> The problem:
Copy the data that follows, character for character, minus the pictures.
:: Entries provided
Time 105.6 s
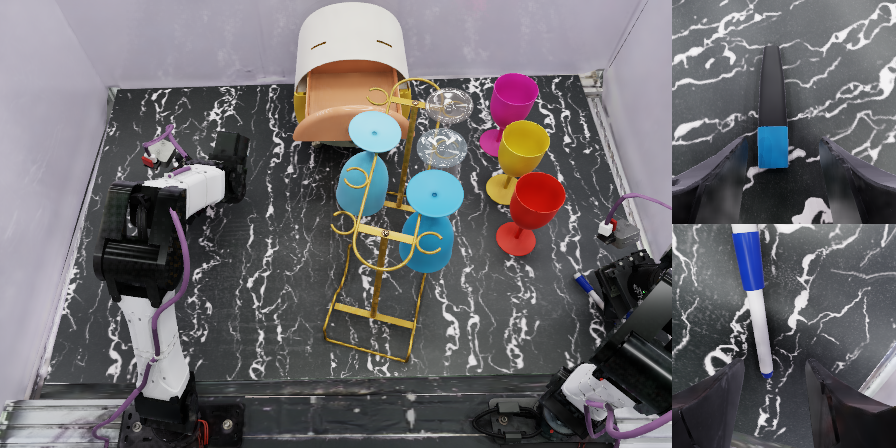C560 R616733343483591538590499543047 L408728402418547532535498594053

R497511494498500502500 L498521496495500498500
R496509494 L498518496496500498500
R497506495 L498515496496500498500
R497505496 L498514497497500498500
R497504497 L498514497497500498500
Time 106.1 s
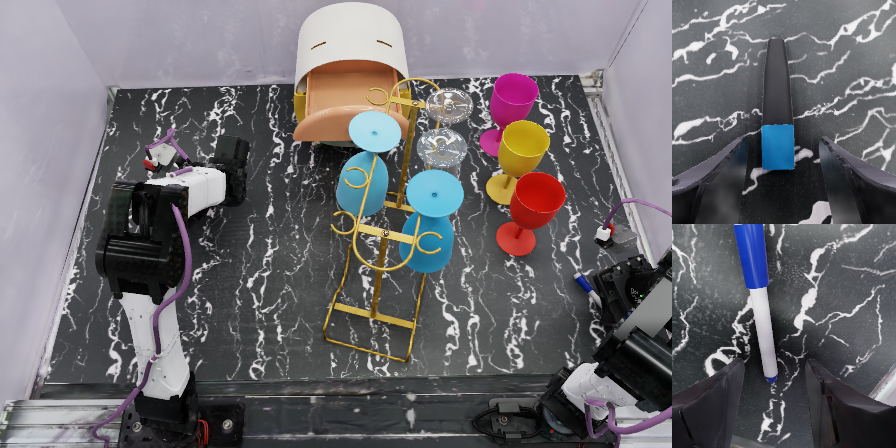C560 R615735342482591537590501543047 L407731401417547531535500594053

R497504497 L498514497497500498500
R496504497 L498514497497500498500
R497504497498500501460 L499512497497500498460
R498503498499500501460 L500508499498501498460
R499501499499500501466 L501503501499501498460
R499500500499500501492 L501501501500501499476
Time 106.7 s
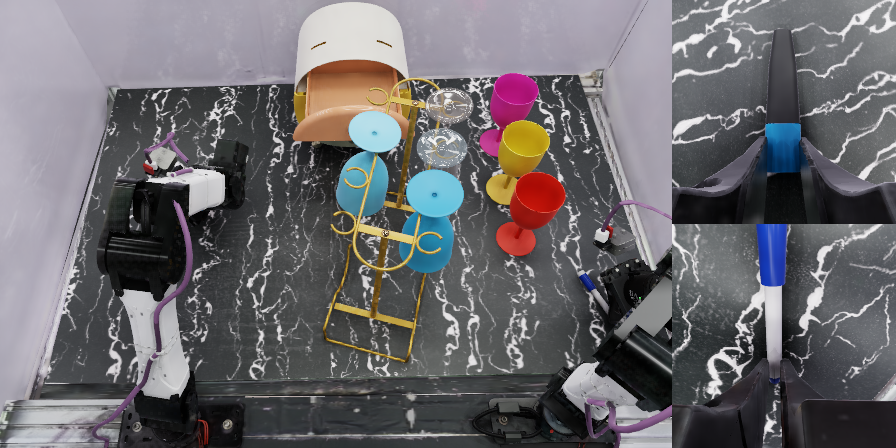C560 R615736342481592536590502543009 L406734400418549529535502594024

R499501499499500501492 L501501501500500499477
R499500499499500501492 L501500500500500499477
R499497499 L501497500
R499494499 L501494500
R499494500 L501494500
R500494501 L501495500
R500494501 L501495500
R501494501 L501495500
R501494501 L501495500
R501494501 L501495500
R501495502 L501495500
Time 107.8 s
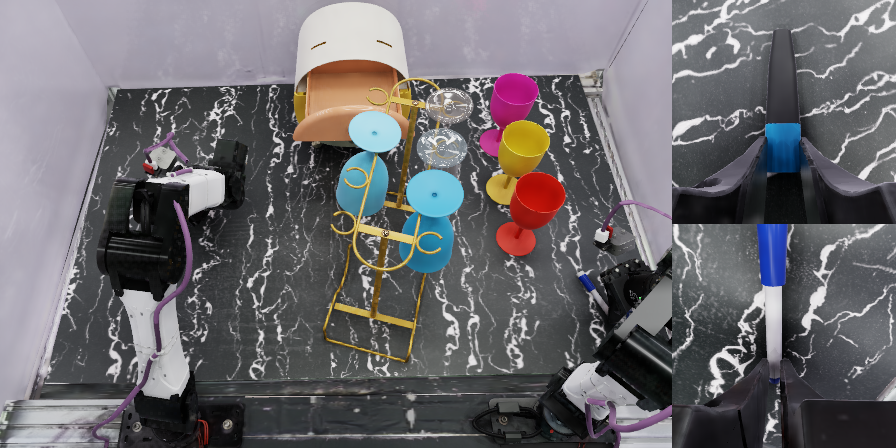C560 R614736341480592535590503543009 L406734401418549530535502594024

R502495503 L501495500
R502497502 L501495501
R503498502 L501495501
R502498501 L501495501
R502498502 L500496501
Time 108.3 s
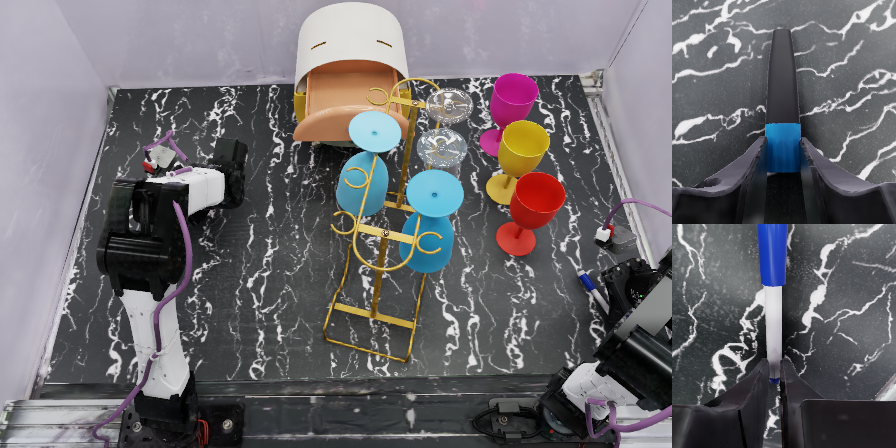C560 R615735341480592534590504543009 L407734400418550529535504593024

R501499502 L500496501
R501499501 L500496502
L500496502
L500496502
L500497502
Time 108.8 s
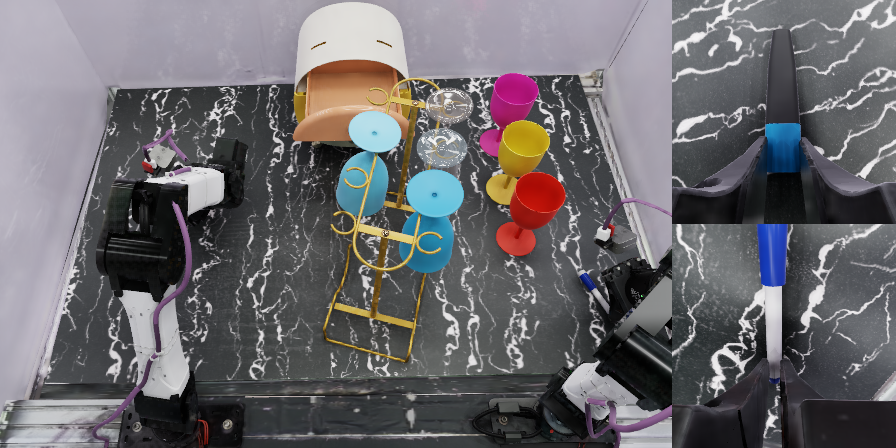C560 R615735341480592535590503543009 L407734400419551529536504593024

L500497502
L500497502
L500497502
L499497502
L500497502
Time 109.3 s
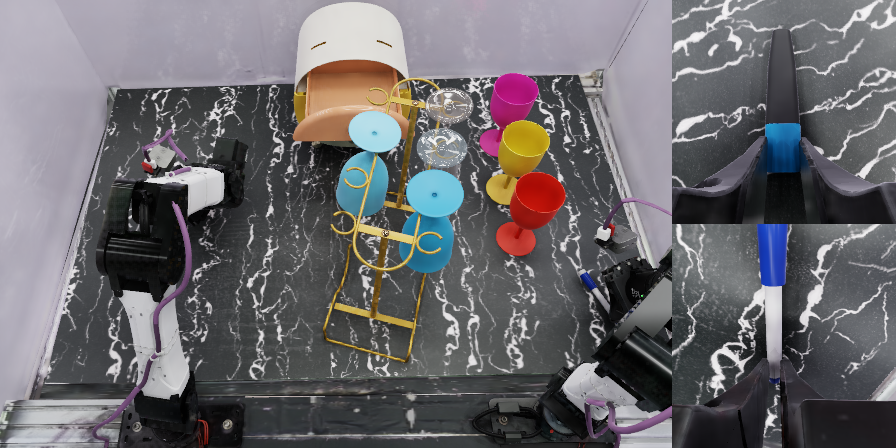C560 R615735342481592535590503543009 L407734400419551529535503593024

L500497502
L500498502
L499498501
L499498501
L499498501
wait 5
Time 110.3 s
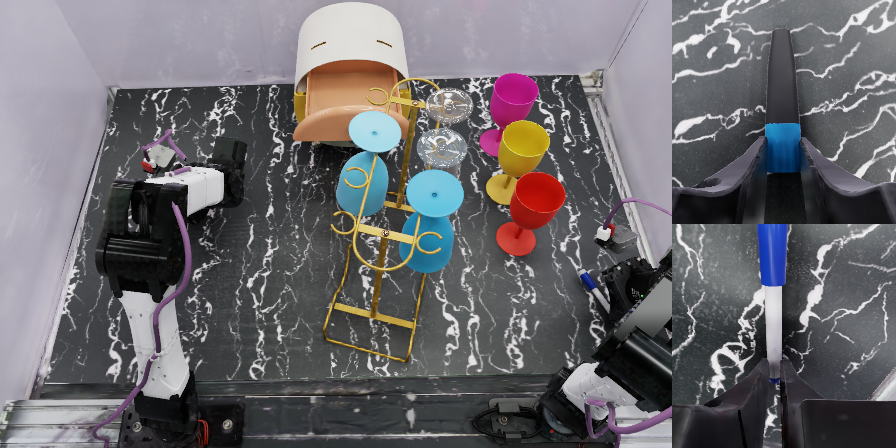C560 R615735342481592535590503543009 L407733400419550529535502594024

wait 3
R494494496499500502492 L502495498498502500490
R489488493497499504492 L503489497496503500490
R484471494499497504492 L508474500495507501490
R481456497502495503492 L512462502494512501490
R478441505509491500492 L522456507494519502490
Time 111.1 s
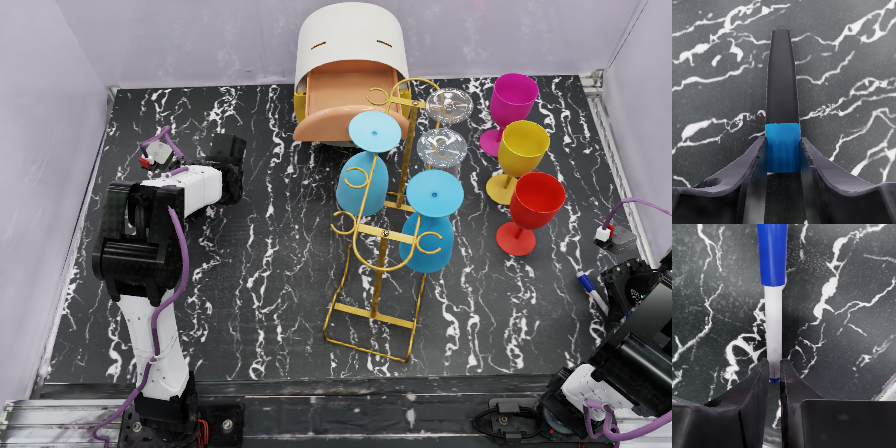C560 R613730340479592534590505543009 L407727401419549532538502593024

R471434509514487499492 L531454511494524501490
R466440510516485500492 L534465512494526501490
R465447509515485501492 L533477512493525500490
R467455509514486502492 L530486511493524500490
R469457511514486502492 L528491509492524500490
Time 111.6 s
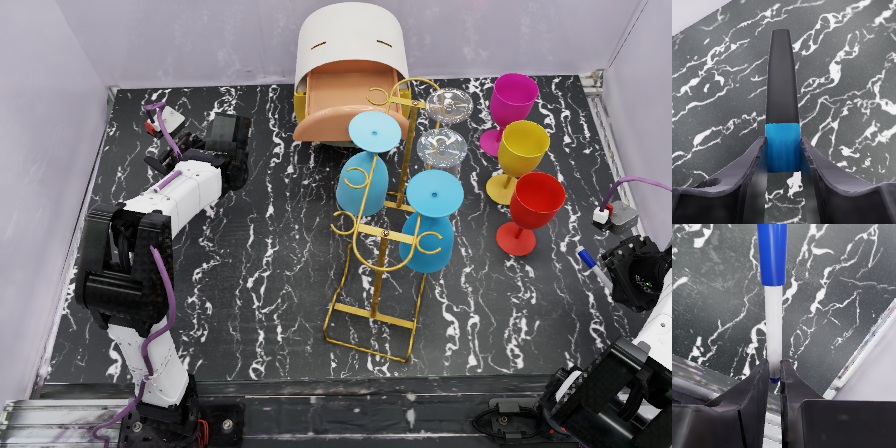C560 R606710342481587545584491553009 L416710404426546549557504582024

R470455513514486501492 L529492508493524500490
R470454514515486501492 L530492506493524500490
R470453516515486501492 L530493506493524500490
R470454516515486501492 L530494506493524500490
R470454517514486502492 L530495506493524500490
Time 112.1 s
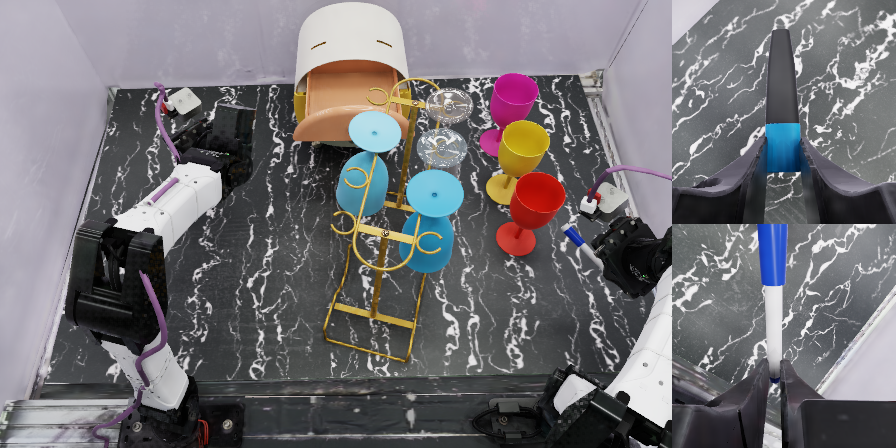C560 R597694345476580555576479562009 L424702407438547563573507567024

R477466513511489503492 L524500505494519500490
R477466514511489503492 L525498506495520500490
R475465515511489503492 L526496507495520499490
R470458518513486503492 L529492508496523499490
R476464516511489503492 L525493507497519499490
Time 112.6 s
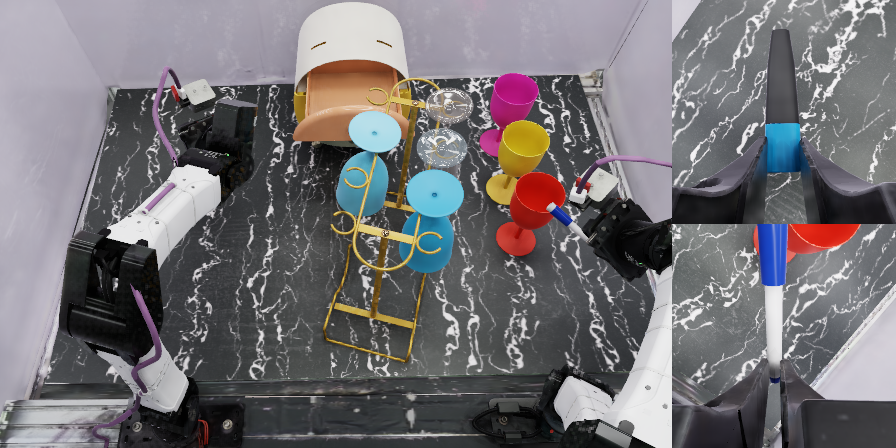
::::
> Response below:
Time 105.6 s
C560 R616733343483591538590499543047 L408728402418547532535498594053

R497511494498500502500 L498521496495500498500
R496509494 L498518496496500498500
R497506495 L498515496496500498500
R497505496 L498514497497500498500
R497504497 L498514497497500498500
Time 106.1 s
C560 R615735342482591537590501543047 L407731401417547531535500594053

R497504497 L498514497497500498500
R496504497 L498514497497500498500
R497504497498500501460 L499512497497500498460
R498503498499500501460 L500508499498501498460
R499501499499500501466 L501503501499501498460
R499500500499500501492 L501501501500501499476
Time 106.7 s
C560 R615736342481592536590502543009 L406734400418549529535502594024

R499501499499500501492 L501501501500500499477
R499500499499500501492 L501500500500500499477
R499497499 L501497500
R499494499 L501494500
R499494500 L501494500
R500494501 L501495500
R500494501 L501495500
R501494501 L501495500
R501494501 L501495500
R501494501 L501495500
R501495502 L501495500
Time 107.8 s
C560 R614736341480592535590503543009 L406734401418549530535502594024

R502495503 L501495500
R502497502 L501495501
R503498502 L501495501
R502498501 L501495501
R502498502 L500496501
Time 108.3 s
C560 R615735341480592534590504543009 L407734400418550529535504593024

R501499502 L500496501
R501499501 L500496502
L500496502
L500496502
L500497502
Time 108.8 s
C560 R615735341480592535590503543009 L407734400419551529536504593024

L500497502
L500497502
L500497502
L499497502
L500497502
Time 109.3 s
C560 R615735342481592535590503543009 L407734400419551529535503593024

L500497502
L500498502
L499498501
L499498501
L499498501
wait 5
Time 110.3 s
C560 R615735342481592535590503543009 L407733400419550529535502594024

wait 3
R494494496499500502492 L502495498498502500490
R489488493497499504492 L503489497496503500490
R484471494499497504492 L508474500495507501490
R481456497502495503492 L512462502494512501490
R478441505509491500492 L522456507494519502490
Time 111.1 s
C560 R613730340479592534590505543009 L407727401419549532538502593024

R471434509514487499492 L531454511494524501490
R466440510516485500492 L534465512494526501490
R465447509515485501492 L533477512493525500490
R467455509514486502492 L530486511493524500490
R469457511514486502492 L528491509492524500490
Time 111.6 s
C560 R606710342481587545584491553009 L416710404426546549557504582024

R470455513514486501492 L529492508493524500490
R470454514515486501492 L530492506493524500490
R470453516515486501492 L530493506493524500490
R470454516515486501492 L530494506493524500490
R470454517514486502492 L530495506493524500490
Time 112.1 s
C560 R597694345476580555576479562009 L424702407438547563573507567024

R477466513511489503492 L524500505494519500490
R477466514511489503492 L525498506495520500490
R475465515511489503492 L526496507495520499490
R470458518513486503492 L529492508496523499490
R476464516511489503492 L525493507497519499490
Time 112.6 s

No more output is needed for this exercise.